For Barbara and Alex Sgroi, the decision to sell their home in Canada and retire abroad wasn’t so much about leaving Canada as it was about finding their place in the sun.
“We were itching for a change, looking for an escape from winter,” Mrs. Sgroi says.
Friends of theirs had talked fondly of their experiences in Ajijic, a town of 11,000 in Mexico on the shores of Lake Chapala, near Guadalajara. After searching real estate websites, they stumbled upon an idyllic villa, complete with pool and palm trees. Two weeks later they’d bought the place.
“We chose Mexico because it was affordable and driveable,” Mrs. Sgroi says. “We could drive down with our dog and all our stuff packed in the car.”
Selling their home and starting over in a new country wasn’t a rash decision, however. The couple went south every winter for five years, staying for five months each time. Then three years ago they decided to make it permanent, and they sold their house in Fergus, Ont.
Mrs. Sgroi says that while she misses Canadian staples such as butter tarts and sweet corn, she now has access to fresh fruit, vegetables and fish year round. Property taxes, which in Fergus were about $5,000 a year, are just $50 in Ajijic. In addition, the good weather means they don’t have to spend on either heating or air conditioning.
Given that the Sgrois started slowly – learning about their destination before uprooting themselves – and that they have no plans to return to Canada, selling their home was a good choice.
But it’s not the right one for everyone. Those thinking about selling should take baby steps, says Carol Bezaire, senior vice-president, tax and estate planning, at Mackenzie Investments in Toronto.
“Spend a little time in the environment that you think you want to settle in,” Ms. Bezaire says. “Give it some test runs.”
Family is often a deciding factor for retirees. Those with extra time on their hands might not want to move far from children and grandchildren.
“Even very wealthy people who decide they want to move to a tax haven like the Cayman Islands realize that all their family and the kids and the grandkids are [in Canada] and it doesn’t work out,” says Jamie Golombek, managing director, tax and estate planning, for CIBC Wealth Advisory Services in Toronto.
Those not willing to put all their eggs in one basket should consider renting out their Canadian property. Not only will it provide income, but should circumstances change, the option to return home is still there.
But homeowners who have adopted a new tax home will need to pay a Canadian withholding tax on the rental income they receive, Mr. Golombek says. Most of these countries offer a credit for taxes that have been paid, however, so it doesn’t necessarily mean you will overpay or be double-taxed.
Choose your tenants carefully, though.
“If you rent it to a family member, you could be deemed by Canada to be a resident in Canada because you still own this property and you’ve got family in the house,” Ms. Bezaire says. “So Canada Revenue may think that you should still be paying tax in Canada.”

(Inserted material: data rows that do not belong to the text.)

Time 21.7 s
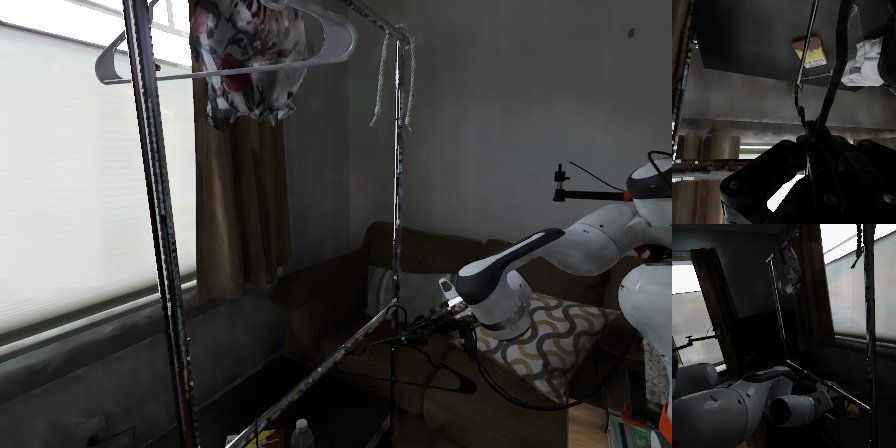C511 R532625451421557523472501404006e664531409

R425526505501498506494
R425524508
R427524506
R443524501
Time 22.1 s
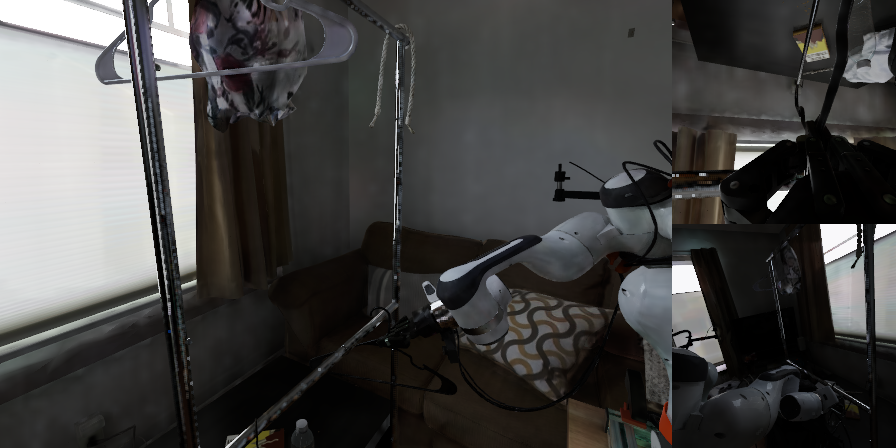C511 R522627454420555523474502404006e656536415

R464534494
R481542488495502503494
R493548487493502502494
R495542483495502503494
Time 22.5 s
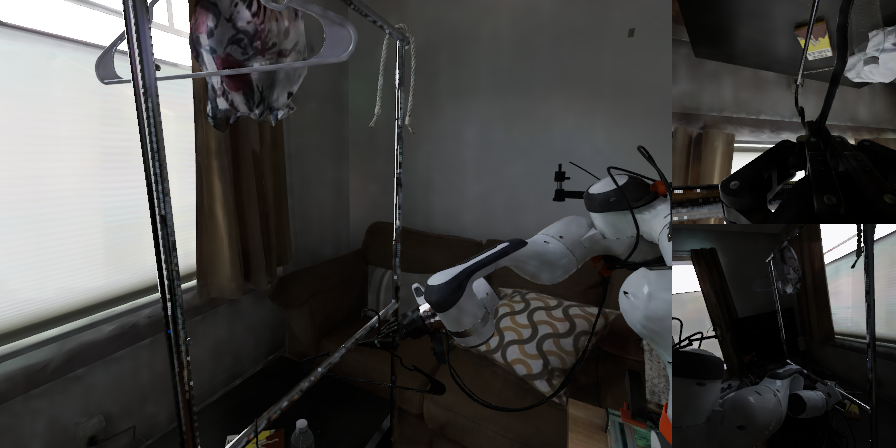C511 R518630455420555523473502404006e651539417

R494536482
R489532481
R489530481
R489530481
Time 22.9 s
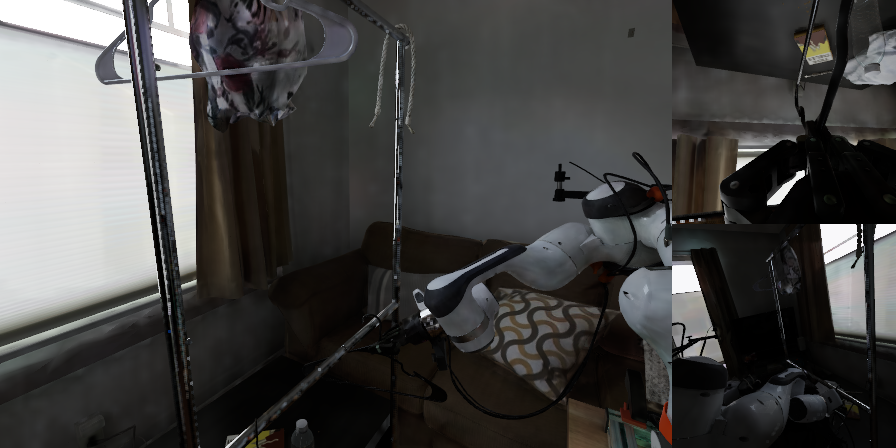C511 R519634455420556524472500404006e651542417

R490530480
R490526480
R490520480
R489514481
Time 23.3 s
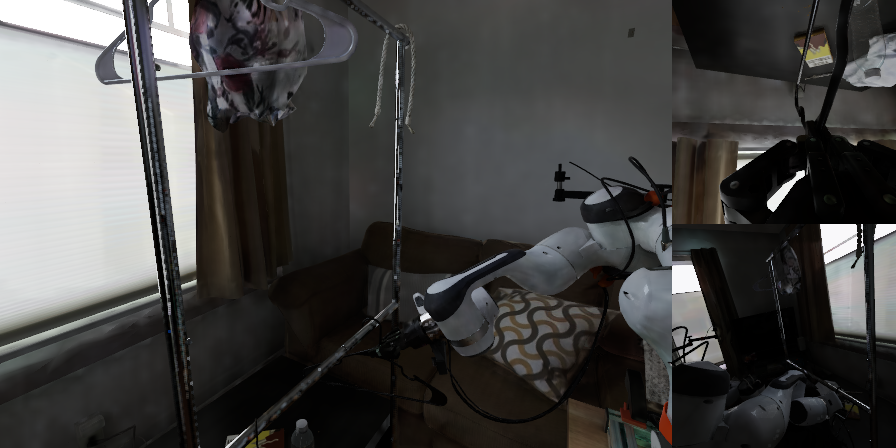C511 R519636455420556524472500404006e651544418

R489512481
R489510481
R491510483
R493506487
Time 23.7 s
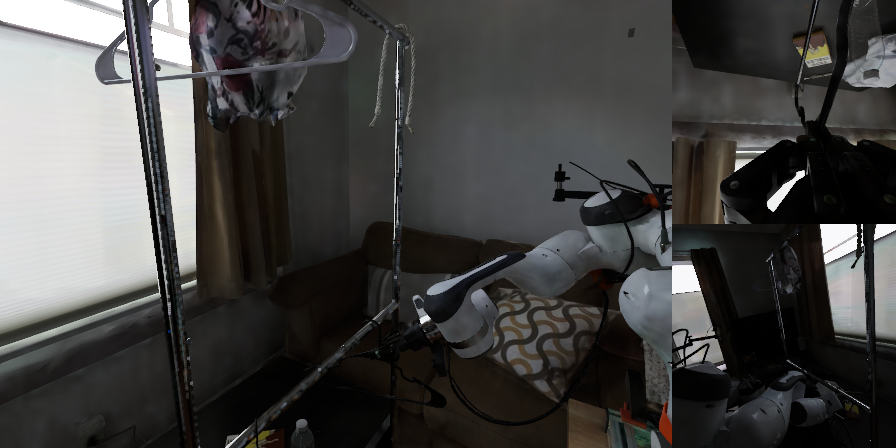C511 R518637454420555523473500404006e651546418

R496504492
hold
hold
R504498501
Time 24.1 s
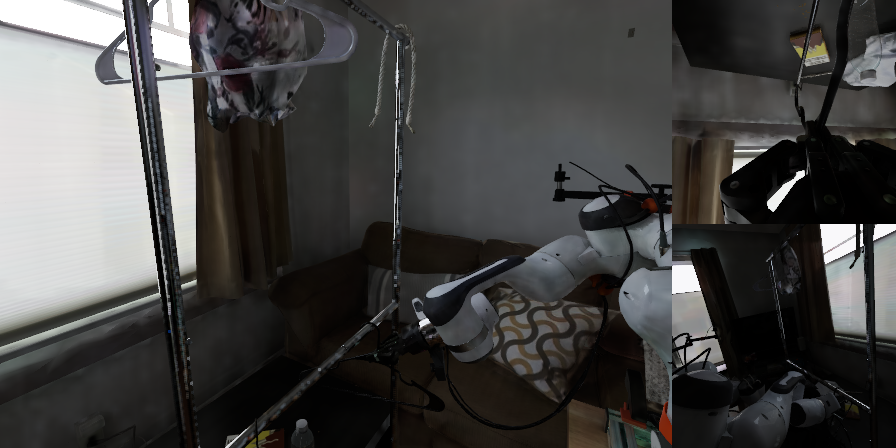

Given soaring house prices in Canadian cities, however, there may never be a better time to sell. While doing so might result in a cash windfall, those who don’t need the money immediately should consider what to do with it.
If the money is put into stocks or bonds, taxes will need to be paid on the dividends or interest. “It’s pretty hard to find a tax-free investment,” Mr. Golombek says.
“The nice thing about real estate is that hopefully the biggest gain you have, other than some rental income to cover the property taxes and the other fees associated with property repairs and maintenance, is the appreciation,” he says.
Collecting income from your registered retirement income fund (RRIF) or government benefits such as the Canadian Pension Plan (CPP) can also be more complicated when living abroad. Check to see which countries have tax treaties with Canada.
“If a country has a tax treaty with Canada … for your RRIF payment, your CPP, your OAS, there could be less tax withheld in Canada,” Ms. Bezaire says. “But quite often with a payment, if there’s no tax treaty, it could be up to 25 per cent that’s withheld in Canada. Then you have to file a tax return and claim it back where you’re living.”
Given the recent slide of the Canadian dollar, another consideration to selling and retiring abroad is exchange rates, particularly if the country you choose uses U.S. dollars as its principal currency.
“I think currency has become a big part of the equation recently, and, especially if you’re moving to the United States, you may be hesitant to sell that property right now if you need U.S. dollars,” Mr. Golombek says.
The Sgrois say they have already reaped the dividends of their move. Ms. Sgroi says the health care she and her husband receive in Ajijic is superior to that in Canada. For example, Mr. Sgroi sees a cardiologist for just $60 an hour, and there are practically no wait times.
The pair also enjoy a more active lifestyle than they would in Canada, and advantages that stretch far beyond just the weather.
“I find that people who are drawn to leave their comfort zone and live in a culture that is not their own do share a sense of adventure, a curiosity about life, a willingness to try learning a new language or making new friends that keeps them intellectually fit and fearless,” Mrs. Sgroi says.
Though life seems idyllic for her and her husband, there is always the knowledge that they have another option should they have a change of heart.
“I think we always know that we could go back home if we wanted to,” she says. “We will always be Canadians, no matter where we live.”